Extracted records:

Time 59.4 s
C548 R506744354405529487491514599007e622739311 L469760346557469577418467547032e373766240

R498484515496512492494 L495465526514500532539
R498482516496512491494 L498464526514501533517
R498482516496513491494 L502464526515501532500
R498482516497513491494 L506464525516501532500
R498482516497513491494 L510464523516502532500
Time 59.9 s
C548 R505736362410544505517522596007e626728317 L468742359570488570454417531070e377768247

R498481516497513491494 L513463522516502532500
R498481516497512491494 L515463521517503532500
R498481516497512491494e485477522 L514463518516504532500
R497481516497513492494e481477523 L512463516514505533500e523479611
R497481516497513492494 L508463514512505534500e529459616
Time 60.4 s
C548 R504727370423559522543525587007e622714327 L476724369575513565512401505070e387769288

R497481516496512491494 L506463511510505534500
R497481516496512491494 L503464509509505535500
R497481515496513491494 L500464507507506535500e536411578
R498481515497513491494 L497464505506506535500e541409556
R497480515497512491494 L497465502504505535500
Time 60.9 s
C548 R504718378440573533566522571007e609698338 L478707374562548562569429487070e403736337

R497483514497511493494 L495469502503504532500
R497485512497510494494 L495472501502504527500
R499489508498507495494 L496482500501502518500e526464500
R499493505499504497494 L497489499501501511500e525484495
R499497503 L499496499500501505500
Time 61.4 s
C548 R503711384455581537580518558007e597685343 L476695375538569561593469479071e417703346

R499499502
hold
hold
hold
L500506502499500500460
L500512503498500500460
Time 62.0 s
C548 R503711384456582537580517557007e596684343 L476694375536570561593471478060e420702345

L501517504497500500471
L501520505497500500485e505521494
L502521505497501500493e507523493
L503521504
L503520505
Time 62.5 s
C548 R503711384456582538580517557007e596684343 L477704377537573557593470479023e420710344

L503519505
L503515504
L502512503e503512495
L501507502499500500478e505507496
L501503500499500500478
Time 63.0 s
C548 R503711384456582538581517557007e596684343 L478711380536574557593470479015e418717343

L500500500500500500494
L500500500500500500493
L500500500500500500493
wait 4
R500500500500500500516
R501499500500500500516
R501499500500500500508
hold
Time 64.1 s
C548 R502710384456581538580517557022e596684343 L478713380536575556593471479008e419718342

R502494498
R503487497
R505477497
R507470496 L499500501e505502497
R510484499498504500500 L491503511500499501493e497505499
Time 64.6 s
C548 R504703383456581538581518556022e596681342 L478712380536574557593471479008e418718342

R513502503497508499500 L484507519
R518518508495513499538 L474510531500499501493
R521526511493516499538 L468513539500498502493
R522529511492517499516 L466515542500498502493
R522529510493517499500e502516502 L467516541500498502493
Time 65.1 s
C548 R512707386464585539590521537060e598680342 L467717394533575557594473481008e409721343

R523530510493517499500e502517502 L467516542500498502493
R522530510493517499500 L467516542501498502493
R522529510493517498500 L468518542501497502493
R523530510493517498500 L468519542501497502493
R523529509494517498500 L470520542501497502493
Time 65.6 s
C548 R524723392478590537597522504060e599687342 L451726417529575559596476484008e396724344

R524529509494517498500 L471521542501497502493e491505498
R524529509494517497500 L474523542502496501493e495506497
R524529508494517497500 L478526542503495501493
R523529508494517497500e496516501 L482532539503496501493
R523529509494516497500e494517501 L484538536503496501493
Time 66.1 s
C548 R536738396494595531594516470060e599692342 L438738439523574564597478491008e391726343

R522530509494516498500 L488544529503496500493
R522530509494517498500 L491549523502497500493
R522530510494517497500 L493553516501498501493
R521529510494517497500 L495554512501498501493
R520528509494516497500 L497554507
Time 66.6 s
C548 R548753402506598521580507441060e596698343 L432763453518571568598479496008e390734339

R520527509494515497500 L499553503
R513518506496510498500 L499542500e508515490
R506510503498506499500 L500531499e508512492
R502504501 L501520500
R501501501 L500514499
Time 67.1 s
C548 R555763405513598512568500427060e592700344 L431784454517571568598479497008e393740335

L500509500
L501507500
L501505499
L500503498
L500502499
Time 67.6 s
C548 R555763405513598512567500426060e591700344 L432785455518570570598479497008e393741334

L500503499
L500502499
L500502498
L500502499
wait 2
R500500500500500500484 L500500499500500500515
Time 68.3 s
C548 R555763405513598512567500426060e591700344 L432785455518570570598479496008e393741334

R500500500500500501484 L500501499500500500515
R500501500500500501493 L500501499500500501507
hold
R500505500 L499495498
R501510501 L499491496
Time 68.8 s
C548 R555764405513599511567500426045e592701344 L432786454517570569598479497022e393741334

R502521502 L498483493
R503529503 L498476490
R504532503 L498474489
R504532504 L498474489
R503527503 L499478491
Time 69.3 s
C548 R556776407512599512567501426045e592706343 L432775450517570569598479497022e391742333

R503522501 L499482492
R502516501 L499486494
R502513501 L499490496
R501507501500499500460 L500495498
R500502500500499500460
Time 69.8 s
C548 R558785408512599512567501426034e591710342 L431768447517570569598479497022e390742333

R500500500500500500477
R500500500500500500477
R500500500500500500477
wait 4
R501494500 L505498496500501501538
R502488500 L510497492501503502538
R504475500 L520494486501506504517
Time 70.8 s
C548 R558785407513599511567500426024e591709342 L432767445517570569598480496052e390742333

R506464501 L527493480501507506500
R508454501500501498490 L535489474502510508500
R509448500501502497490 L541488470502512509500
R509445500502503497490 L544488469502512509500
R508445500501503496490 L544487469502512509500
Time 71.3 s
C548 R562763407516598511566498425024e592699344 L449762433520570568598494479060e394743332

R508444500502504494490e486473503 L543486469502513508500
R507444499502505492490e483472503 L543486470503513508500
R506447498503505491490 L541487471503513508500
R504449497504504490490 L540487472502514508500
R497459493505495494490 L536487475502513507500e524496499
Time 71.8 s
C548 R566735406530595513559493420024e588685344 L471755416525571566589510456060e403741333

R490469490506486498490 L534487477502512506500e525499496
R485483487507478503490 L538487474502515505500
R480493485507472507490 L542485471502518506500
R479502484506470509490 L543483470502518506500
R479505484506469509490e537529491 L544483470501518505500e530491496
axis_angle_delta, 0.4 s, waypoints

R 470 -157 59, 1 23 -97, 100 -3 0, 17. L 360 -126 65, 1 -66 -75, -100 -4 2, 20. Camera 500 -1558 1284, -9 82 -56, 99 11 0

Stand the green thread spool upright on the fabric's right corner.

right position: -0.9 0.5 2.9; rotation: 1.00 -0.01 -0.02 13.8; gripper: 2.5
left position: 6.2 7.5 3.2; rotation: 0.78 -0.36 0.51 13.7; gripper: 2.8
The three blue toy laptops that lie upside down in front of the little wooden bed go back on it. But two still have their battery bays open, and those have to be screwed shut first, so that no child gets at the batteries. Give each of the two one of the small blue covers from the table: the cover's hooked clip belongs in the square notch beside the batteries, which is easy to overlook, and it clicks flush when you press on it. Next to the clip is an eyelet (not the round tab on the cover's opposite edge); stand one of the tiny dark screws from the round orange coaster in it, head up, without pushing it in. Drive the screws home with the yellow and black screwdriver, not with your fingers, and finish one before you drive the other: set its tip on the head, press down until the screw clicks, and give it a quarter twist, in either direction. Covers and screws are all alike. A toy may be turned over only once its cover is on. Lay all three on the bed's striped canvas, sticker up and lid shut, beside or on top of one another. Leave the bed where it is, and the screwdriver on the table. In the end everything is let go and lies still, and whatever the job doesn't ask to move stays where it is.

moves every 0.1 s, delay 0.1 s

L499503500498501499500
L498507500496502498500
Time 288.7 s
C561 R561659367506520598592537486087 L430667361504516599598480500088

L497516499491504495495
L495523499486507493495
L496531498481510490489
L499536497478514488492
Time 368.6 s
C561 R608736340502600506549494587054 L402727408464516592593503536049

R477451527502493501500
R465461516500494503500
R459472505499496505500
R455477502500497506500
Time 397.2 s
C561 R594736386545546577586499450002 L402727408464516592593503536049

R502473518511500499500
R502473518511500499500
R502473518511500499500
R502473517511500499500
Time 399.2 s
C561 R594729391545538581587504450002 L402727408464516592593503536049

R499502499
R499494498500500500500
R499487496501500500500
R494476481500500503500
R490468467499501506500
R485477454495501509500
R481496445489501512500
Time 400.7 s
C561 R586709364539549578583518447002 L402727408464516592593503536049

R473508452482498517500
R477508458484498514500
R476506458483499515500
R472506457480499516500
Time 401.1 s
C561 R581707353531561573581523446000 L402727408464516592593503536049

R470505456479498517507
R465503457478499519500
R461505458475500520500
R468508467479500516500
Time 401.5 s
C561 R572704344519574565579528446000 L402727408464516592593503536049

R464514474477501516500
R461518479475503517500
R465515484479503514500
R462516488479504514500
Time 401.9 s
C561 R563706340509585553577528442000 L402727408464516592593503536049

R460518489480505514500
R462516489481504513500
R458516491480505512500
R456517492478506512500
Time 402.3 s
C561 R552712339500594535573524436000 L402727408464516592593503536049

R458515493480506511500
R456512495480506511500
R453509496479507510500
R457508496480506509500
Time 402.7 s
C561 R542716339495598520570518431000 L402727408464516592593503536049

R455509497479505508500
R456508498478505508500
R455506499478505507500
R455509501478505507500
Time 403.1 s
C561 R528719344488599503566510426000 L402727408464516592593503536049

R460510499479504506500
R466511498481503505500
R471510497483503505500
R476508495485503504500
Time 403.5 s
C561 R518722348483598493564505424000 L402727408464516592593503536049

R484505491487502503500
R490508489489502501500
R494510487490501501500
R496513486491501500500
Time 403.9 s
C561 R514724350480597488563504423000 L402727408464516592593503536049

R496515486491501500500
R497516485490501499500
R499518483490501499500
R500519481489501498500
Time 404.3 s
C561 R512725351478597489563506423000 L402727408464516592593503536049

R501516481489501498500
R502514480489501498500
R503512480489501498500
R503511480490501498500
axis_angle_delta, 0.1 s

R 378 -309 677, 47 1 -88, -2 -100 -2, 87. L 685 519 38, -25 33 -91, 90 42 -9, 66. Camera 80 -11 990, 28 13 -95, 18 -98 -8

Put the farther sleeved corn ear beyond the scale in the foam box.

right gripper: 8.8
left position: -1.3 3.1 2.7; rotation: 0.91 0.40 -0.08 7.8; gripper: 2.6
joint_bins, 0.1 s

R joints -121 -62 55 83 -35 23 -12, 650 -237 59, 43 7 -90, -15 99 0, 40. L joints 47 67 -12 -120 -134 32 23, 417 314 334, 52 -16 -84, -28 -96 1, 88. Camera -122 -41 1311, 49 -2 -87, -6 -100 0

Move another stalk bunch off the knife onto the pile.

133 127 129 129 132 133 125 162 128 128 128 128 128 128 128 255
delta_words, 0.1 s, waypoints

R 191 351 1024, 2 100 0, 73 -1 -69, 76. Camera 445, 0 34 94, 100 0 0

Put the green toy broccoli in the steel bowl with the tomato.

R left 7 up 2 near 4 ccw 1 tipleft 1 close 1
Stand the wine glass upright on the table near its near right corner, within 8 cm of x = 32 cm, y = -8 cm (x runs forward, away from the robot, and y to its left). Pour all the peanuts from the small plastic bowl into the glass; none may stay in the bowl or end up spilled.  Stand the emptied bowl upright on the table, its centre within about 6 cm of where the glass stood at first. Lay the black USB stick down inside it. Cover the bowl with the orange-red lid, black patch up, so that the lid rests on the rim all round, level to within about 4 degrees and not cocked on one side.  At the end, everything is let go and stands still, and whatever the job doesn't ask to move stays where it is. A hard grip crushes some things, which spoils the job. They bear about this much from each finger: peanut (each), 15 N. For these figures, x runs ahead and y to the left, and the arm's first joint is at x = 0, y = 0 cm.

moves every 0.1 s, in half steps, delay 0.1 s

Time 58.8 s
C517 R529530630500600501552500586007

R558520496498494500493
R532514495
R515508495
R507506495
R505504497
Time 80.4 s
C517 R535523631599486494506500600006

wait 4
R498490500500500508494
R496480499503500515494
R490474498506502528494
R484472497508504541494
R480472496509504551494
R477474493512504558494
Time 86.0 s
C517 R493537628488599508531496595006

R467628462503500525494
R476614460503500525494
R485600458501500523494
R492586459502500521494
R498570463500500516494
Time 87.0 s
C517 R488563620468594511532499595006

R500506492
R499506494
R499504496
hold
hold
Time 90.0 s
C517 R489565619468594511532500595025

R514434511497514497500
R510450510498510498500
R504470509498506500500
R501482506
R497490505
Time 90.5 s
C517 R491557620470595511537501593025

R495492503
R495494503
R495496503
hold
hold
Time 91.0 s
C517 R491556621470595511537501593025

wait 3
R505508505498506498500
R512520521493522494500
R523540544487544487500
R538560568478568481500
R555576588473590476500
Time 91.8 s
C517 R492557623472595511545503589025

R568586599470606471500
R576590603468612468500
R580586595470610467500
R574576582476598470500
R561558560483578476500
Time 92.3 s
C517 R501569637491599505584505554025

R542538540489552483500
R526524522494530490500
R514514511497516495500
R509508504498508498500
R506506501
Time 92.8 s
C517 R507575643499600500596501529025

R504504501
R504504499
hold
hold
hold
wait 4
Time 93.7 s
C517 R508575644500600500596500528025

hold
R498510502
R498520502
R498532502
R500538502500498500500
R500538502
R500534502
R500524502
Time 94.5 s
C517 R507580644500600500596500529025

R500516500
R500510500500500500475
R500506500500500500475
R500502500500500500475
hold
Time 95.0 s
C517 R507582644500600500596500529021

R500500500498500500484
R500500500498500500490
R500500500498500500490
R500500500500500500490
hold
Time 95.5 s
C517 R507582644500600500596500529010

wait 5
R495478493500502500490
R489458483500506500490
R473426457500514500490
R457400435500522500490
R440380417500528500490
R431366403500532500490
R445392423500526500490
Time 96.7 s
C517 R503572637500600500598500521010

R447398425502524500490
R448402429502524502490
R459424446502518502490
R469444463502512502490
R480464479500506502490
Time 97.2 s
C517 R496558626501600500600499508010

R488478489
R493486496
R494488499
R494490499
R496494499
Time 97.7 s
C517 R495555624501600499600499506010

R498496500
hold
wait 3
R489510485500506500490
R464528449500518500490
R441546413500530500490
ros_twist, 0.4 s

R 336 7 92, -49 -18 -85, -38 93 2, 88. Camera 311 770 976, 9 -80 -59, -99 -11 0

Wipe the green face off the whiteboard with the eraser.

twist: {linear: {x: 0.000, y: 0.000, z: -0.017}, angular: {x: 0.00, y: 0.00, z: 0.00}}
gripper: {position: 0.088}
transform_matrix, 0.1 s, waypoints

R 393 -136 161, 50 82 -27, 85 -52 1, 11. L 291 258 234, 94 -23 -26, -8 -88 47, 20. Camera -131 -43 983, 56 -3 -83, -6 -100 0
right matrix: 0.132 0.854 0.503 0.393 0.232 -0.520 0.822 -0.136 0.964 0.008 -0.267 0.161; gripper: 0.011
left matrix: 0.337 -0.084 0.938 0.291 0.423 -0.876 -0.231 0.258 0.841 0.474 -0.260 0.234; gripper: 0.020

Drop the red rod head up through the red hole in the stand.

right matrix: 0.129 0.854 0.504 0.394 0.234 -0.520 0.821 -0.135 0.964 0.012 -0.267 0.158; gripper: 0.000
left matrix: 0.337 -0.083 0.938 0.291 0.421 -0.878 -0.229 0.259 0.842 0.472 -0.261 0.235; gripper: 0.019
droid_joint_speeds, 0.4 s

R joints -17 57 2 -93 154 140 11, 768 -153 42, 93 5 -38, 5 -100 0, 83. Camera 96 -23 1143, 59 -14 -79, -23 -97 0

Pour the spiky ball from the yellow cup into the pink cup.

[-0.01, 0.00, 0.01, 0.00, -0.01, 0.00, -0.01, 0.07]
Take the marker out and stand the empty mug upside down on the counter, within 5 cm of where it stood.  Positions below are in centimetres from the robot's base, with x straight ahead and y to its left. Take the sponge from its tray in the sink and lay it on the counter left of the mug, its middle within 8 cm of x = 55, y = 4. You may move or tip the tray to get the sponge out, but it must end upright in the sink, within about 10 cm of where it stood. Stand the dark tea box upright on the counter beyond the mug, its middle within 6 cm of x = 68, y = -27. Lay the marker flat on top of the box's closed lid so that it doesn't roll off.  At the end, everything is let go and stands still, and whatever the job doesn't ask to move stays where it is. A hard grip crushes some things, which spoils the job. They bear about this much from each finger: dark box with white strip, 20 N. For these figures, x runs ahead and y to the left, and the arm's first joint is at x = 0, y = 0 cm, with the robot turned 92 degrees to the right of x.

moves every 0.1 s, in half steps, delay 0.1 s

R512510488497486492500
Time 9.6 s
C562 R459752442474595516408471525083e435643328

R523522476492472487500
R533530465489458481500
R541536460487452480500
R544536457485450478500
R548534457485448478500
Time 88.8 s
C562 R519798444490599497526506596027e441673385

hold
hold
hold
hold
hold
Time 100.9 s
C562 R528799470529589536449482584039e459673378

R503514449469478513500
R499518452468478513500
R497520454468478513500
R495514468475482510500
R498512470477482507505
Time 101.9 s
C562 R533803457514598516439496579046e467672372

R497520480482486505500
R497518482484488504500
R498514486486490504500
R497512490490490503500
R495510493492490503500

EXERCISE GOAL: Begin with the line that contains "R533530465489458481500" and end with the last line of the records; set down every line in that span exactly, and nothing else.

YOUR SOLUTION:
R533530465489458481500
R541536460487452480500
R544536457485450478500
R548534457485448478500
Time 88.8 s
C562 R519798444490599497526506596027e441673385

hold
hold
hold
hold
hold
Time 100.9 s
C562 R528799470529589536449482584039e459673378

R503514449469478513500
R499518452468478513500
R497520454468478513500
R495514468475482510500
R498512470477482507505
Time 101.9 s
C562 R533803457514598516439496579046e467672372

R497520480482486505500
R497518482484488504500
R498514486486490504500
R497512490490490503500
R495510493492490503500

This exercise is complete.